Я убью тебя, сука, и по тебе никто не заплачет, поверь мне, я прикончу тебя и мне полегчает. Меня отпустит это дерьмо, связанное с тобой. Меня, блять, отпустит, когда тебя не будет на этой планете, потому что я ненавижу тебя, сука, слышишь? Я тебя ненавижу, я хочу, чтобы ты сдох медленно и мучительно!
Томасу так больно, что боль активизирует злость
— Отпусти меня! — кричит Эдисон. — Отпусти, черт возьми, отпусти меня, не трогай меня. Не смей. Не трогай. Хватит, Моррисон, хватит! Ты слышишь? Ты понимаешь, что ты делаешь? Нет? Да посмотри ты на себя в конце концов! Посмотри, в кого ты превращаешься! Отпусти меня, пожалуйста, Ньют, я прошу тебя, отпусти меня. Я знаю, что ты страдаешь. Отпусти меня, и я помогу тебе, слышишь? Я помогу тебе, пожалуйста, Ньют, послушай меня, всё будет хорошо. Ты же не такой, я знаю, я это чувствую. Вот тут, — Томас берет руку Ньюта и прикладывает её к груди парня. Там, где сердце. — Слышишь? Оно бьётся, оно чувствует, оно живет. Ты живой, понимаешь? Живой и можешь быть счастливым, поверь мне. Просто сделай правильный выбор, пожалуйста. Просто подумай. Подумай и отпусти меня. И я помогу тебе, слышишь? Я всё сделаю. Только приди в себя, Ньют. Пожалуйста, я прошу тебя. Ты хороший, я знаю это.

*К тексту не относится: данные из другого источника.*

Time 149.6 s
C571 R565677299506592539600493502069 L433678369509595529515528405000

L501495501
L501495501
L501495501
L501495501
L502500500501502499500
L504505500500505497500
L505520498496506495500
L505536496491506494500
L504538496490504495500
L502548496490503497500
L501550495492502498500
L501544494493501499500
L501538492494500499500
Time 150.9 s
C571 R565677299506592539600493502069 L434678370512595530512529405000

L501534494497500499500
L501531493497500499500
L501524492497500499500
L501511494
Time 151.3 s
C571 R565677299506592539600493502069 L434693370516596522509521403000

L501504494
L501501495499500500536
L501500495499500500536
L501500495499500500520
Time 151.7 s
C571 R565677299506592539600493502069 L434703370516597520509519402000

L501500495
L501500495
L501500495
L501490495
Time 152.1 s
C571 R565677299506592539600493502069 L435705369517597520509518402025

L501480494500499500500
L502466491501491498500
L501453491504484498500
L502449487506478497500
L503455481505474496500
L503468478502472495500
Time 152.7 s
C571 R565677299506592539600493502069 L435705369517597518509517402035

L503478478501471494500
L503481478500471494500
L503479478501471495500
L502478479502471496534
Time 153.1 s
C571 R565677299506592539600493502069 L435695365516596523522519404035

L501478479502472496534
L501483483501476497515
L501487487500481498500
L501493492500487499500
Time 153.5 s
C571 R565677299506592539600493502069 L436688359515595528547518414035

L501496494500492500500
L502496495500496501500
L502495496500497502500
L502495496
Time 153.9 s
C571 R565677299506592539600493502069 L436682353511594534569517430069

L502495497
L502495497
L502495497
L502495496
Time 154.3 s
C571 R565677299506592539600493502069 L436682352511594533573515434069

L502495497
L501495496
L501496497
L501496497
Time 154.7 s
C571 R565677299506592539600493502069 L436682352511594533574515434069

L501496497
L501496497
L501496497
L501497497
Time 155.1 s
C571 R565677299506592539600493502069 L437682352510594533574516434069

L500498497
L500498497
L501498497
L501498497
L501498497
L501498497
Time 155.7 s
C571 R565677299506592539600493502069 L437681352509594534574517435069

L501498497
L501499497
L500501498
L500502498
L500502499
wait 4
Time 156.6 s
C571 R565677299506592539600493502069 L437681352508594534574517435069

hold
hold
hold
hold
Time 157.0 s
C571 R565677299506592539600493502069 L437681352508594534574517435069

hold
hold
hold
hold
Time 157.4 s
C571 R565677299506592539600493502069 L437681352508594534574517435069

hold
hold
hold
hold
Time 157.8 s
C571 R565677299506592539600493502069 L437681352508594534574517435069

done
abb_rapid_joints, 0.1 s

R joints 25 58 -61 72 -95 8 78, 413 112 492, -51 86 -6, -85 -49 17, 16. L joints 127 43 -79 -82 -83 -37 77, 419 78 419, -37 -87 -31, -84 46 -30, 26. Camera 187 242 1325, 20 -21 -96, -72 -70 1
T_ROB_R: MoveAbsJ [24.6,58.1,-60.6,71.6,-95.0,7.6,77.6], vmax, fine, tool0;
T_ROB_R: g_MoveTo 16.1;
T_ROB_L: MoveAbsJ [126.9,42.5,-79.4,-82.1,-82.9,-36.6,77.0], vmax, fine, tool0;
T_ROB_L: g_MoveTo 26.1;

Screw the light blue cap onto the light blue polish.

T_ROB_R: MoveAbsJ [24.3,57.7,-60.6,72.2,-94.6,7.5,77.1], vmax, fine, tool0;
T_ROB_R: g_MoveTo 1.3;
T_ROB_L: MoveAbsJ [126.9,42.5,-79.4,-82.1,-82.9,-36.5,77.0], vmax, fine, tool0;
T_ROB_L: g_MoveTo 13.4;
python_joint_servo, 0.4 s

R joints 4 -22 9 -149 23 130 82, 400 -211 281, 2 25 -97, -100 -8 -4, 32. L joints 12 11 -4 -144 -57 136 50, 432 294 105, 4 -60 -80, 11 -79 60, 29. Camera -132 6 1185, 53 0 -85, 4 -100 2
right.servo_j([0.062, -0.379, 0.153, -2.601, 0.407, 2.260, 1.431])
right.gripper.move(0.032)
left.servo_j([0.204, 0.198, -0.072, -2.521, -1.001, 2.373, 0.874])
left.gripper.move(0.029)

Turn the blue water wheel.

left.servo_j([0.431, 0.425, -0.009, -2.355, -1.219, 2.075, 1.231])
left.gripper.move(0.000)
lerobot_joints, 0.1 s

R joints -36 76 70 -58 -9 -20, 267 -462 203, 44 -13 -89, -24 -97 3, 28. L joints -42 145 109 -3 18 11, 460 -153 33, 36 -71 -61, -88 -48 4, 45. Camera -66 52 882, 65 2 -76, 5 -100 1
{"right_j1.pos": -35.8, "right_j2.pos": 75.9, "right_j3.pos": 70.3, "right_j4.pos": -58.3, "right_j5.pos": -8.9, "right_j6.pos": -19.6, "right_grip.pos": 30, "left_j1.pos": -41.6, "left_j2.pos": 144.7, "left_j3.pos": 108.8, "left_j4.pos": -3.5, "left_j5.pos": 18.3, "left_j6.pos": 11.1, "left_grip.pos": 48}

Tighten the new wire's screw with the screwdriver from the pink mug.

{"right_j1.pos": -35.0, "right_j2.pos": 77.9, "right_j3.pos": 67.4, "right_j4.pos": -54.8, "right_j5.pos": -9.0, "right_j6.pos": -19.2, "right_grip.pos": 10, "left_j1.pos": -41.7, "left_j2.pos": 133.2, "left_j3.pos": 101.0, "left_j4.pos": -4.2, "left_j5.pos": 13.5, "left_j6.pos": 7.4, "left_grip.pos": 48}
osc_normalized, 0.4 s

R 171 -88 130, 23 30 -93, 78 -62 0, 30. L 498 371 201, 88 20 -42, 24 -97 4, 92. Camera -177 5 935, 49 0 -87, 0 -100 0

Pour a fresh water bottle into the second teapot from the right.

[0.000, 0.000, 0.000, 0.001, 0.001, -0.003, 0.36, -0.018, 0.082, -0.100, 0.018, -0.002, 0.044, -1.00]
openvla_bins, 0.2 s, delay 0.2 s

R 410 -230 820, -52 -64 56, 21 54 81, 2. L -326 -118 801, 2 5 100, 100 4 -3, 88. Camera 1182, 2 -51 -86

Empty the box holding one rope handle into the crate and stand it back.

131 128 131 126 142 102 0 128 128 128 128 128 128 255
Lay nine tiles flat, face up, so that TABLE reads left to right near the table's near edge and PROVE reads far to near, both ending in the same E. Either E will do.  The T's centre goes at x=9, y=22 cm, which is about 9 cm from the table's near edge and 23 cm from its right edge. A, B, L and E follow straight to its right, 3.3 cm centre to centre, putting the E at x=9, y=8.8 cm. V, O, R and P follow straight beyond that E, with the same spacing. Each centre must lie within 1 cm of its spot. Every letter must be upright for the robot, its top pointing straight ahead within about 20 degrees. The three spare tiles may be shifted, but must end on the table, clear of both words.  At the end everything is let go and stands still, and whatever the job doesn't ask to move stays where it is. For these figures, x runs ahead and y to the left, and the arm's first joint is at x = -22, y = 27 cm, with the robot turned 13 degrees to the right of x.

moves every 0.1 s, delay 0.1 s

Ньют делает выбор, но не правильный, лишь крепче сжимая в руках Томаса. Алкоголь затуманивает рассудок, и Ньют практически не соображает, что делает. Почему он должен слушаться Томаса? Кто он такой вообще? Всего лишь собачонка. личная зверушка. которая не имеет права голоса. Она должна молчать и подчиняться! Томас должен понять, что Ньют нихрена не хороший, и никогда таким не будет. Никогда. Потому что этого хватило. Ньют никогда не будет хорошим, ведь для него это слишком больно.
— Не лезь ко мне в душу, Эдисон! — рычит блондин. — Ты нихуя не знаешь о моей жизни, понятно? Ты создан лишь для того, чтобы тебя трахали! Ты создан быть моей шлюхой. Пожизненно. Слышишь? Ты моя игрушка, моя зверушка, моя сучка, которая должна выполнять любой мой приказ, слышишь? Любой. Потому что ты принадлежишь мне. Весь. Целиком и полностью, тебе ясно?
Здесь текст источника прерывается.